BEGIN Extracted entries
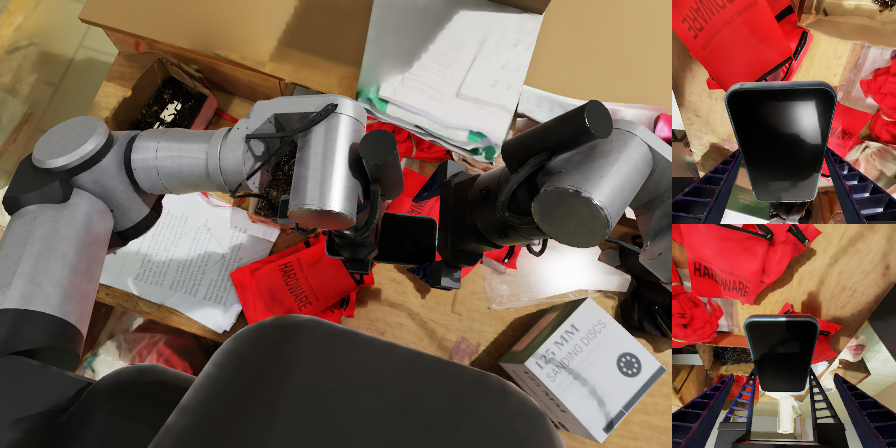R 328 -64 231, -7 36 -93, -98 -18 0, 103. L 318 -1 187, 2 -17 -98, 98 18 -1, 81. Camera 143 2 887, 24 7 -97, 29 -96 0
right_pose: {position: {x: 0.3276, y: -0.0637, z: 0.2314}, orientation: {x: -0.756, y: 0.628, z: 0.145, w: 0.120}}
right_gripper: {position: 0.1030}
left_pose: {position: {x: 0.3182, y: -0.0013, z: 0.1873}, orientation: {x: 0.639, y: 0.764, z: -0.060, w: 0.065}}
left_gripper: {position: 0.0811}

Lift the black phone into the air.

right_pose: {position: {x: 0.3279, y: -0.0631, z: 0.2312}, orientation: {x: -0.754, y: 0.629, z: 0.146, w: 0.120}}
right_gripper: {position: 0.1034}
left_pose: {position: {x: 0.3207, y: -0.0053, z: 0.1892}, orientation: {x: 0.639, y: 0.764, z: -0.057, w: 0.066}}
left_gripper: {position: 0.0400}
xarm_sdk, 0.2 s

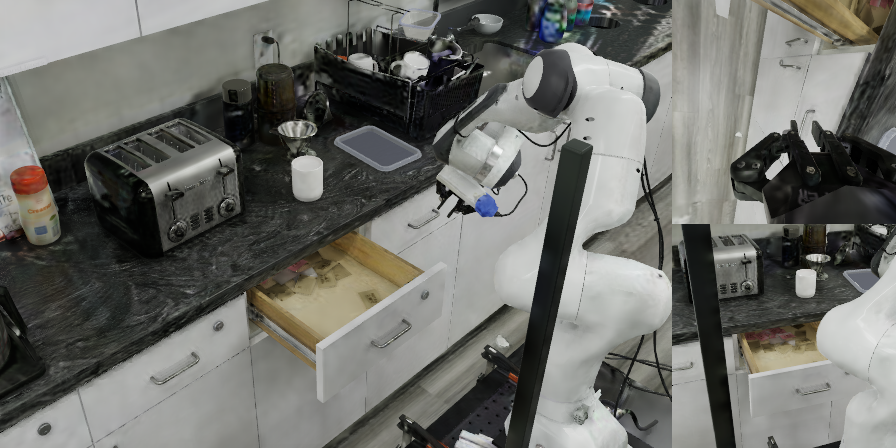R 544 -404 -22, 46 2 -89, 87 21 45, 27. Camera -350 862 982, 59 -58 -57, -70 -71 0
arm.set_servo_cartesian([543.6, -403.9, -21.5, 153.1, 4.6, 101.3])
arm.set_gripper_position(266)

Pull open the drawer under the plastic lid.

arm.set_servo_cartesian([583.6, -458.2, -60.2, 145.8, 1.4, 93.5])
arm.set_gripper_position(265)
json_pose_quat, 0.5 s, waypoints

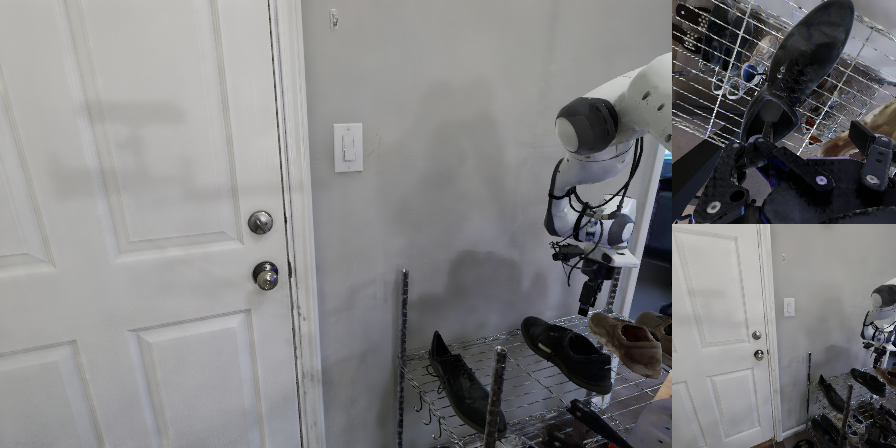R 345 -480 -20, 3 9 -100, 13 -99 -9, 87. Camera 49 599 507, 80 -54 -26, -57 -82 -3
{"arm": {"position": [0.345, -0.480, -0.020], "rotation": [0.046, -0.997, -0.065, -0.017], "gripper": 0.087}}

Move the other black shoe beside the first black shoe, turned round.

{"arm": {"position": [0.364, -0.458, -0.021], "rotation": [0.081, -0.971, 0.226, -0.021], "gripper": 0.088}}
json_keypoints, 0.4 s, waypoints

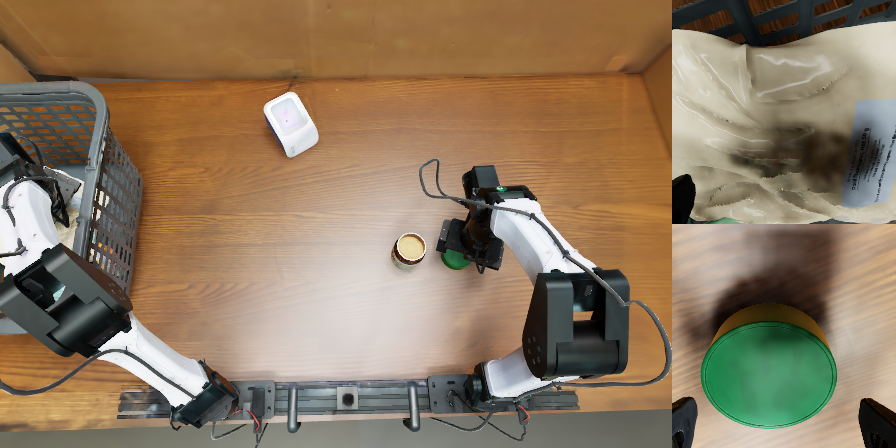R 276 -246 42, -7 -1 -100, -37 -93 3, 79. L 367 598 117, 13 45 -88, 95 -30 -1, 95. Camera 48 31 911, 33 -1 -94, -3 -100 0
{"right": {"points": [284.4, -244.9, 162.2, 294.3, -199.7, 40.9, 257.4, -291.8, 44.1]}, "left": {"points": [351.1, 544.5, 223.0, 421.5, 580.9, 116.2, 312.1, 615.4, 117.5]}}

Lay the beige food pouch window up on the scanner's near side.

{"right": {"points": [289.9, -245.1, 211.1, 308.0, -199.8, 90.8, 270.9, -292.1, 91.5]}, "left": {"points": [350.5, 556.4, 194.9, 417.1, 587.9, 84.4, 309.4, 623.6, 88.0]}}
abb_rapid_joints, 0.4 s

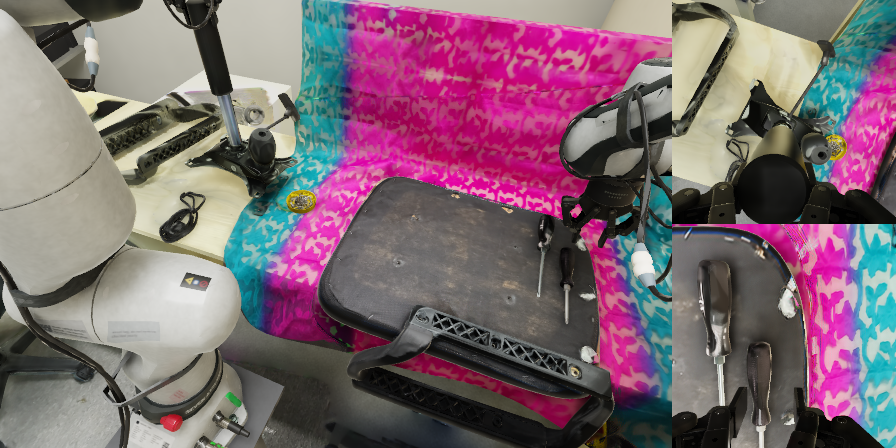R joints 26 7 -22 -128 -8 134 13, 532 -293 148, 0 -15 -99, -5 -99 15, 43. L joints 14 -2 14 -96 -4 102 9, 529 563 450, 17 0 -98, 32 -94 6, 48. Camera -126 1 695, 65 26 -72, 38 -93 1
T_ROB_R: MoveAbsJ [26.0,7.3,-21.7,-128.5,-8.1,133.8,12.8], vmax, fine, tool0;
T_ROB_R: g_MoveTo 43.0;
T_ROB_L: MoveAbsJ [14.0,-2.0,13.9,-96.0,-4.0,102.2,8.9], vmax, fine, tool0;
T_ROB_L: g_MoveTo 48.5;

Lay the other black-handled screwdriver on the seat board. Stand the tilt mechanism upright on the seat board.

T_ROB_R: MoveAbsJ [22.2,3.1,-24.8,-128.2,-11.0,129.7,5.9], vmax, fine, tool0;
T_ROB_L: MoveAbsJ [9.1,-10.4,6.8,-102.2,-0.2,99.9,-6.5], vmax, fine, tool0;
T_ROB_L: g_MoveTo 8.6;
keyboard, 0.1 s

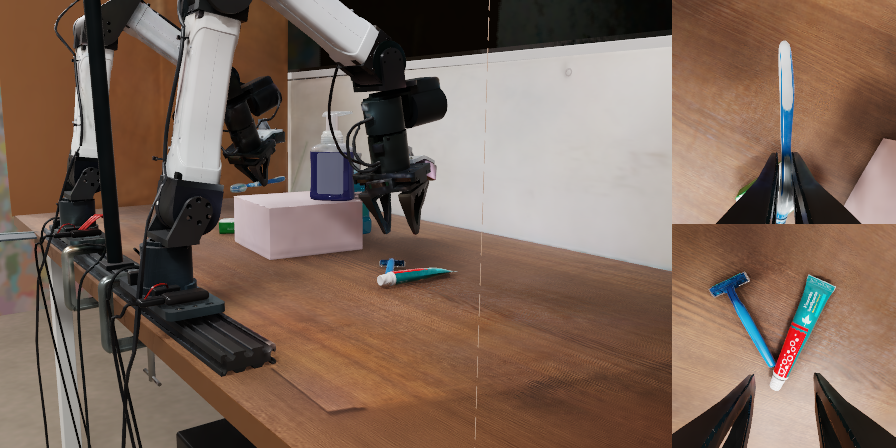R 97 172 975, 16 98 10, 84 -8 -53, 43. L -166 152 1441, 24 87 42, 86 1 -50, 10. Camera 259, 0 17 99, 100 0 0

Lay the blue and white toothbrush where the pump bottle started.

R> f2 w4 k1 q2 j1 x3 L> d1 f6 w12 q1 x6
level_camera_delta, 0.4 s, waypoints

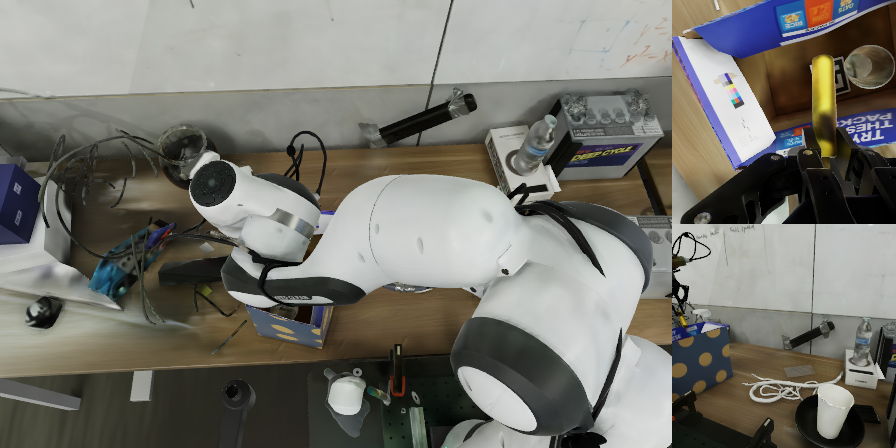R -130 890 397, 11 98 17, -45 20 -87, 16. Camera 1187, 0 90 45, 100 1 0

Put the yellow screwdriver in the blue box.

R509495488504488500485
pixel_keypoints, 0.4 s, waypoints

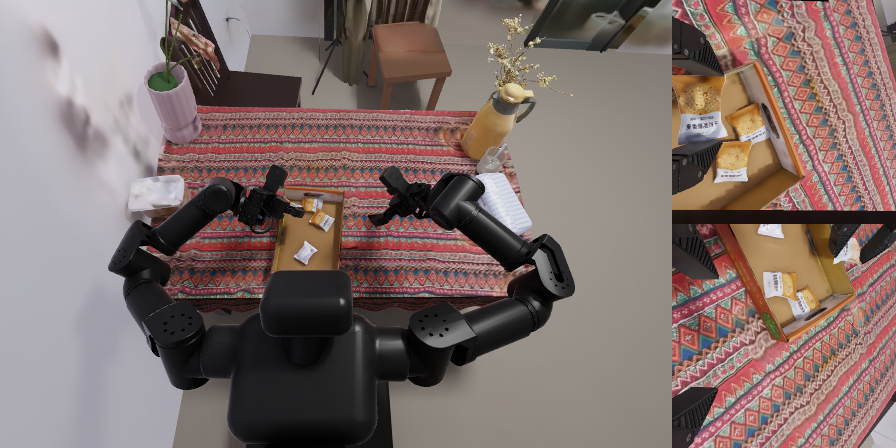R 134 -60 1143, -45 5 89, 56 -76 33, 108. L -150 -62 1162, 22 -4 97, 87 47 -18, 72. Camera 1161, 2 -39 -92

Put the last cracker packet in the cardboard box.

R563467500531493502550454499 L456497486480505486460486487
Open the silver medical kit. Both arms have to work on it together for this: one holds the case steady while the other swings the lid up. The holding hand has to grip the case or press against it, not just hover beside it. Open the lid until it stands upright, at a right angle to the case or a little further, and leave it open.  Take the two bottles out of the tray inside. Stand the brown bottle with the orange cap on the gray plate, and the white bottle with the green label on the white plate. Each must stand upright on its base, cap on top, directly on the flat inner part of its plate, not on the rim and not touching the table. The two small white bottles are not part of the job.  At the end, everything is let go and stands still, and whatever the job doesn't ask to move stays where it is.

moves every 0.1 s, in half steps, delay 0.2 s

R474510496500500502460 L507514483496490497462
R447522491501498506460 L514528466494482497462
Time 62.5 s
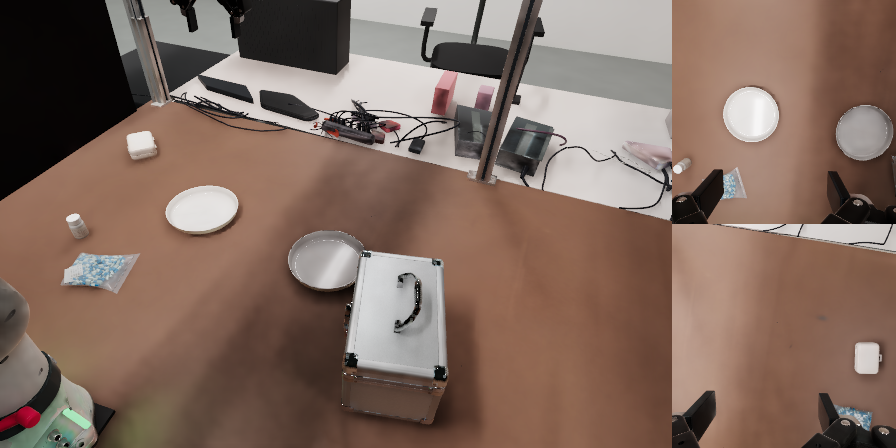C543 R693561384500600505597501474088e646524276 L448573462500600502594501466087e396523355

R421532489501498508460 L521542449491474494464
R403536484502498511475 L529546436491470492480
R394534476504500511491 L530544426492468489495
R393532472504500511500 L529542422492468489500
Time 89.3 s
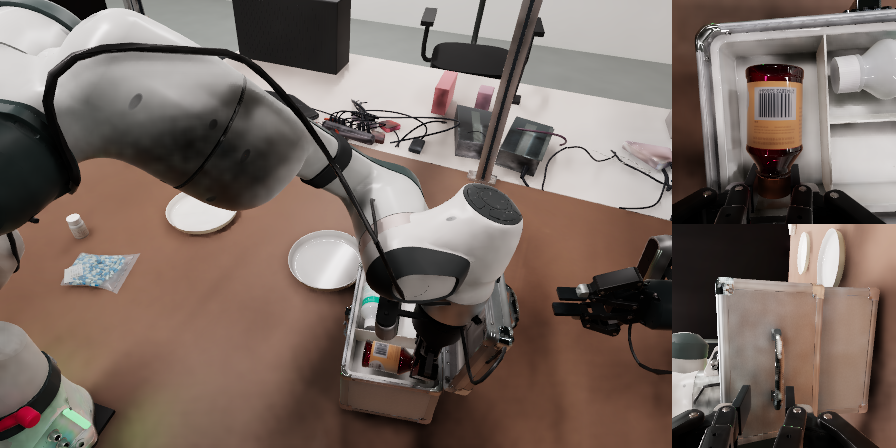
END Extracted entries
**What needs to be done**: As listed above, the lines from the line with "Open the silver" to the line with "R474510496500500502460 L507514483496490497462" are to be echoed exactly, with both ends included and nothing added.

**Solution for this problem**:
Open the silver medical kit. Both arms have to work on it together for this: one holds the case steady while the other swings the lid up. The holding hand has to grip the case or press against it, not just hover beside it. Open the lid until it stands upright, at a right angle to the case or a little further, and leave it open.  Take the two bottles out of the tray inside. Stand the brown bottle with the orange cap on the gray plate, and the white bottle with the green label on the white plate. Each must stand upright on its base, cap on top, directly on the flat inner part of its plate, not on the rim and not touching the table. The two small white bottles are not part of the job.  At the end, everything is let go and stands still, and whatever the job doesn't ask to move stays where it is.

moves every 0.1 s, in half steps, delay 0.2 s

R474510496500500502460 L507514483496490497462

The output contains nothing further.